= David Zilberman (wrestler) =

Canadian freestyle wrestler (born 1982)

David Zilberman (born December 6, 1982) is a Canadian Olympic freestyle wrestler. He is a two-time Canadian champion. In 2003, he won a bronze medal at the Pan American Championships, wrestling at 84 kg. In 2004, he won a silver medal at the FISU World University Championships, at 84 kg. In 2005, he won the Canada Cup gold medal, and the Commonwealth Wrestling Championships silver medal. He took 5th in the 2006 World Championships, and won a silver medal at the 2006 FISU World University Championships. He won a gold medal at the 2007 Senior Canadian National Championships.

==Early life==
He is son of Victor Zilberman. Zilberman is Jewish, and was born in Montreal, Quebec. He started wrestling when he was 14 years old. He attended Vanier College, McGill University and Concordia University. He is a member of the YM-YWHA Montreal Jewish Sports Hall of Fame.

==Wrestling career==
He wrestles in the Men's Freestyle, at 96 kg.
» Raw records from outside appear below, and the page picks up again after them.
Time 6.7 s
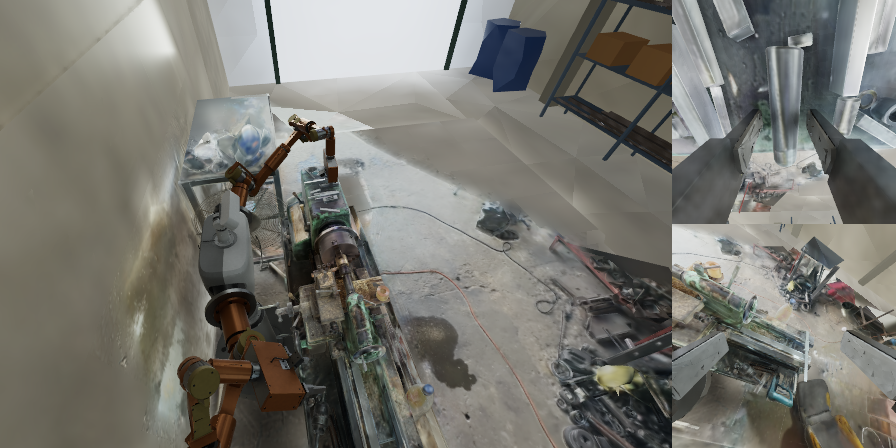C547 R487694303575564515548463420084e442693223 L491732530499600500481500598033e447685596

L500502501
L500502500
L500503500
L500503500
He wrestles for the Montreal Wrestling Club, and is coached by his father Victor Zilberman and Robert Moore. He is a two-time Canadian champion.

In 2003, he won a bronze medal at the Pan American Championships, wrestling at 84 kg. In 2004, he won a silver medal at the FISU World University Championships, at 84 kg. In 2005, he won the Canada Cup gold medal, and the Commonwealth Wrestling Championships silver medal. He took 5th in the 2006 World Championships, and won a silver medal at the 2006 FISU World University Championships. He won a gold medal at the 2007 Senior Canadian National Championships. He won a bronze medal in the 2008 Pan American Championships. He competed at the 2008 Summer Olympics in wrestling as a heavyweight, and came in 14th.

He competed for Canada at the 2009 Maccabiah Games.

He was the coach of a contingent of Jewish Canadian wrestlers who competed at the 2013 Maccabiah Games in Ashdod, Israel.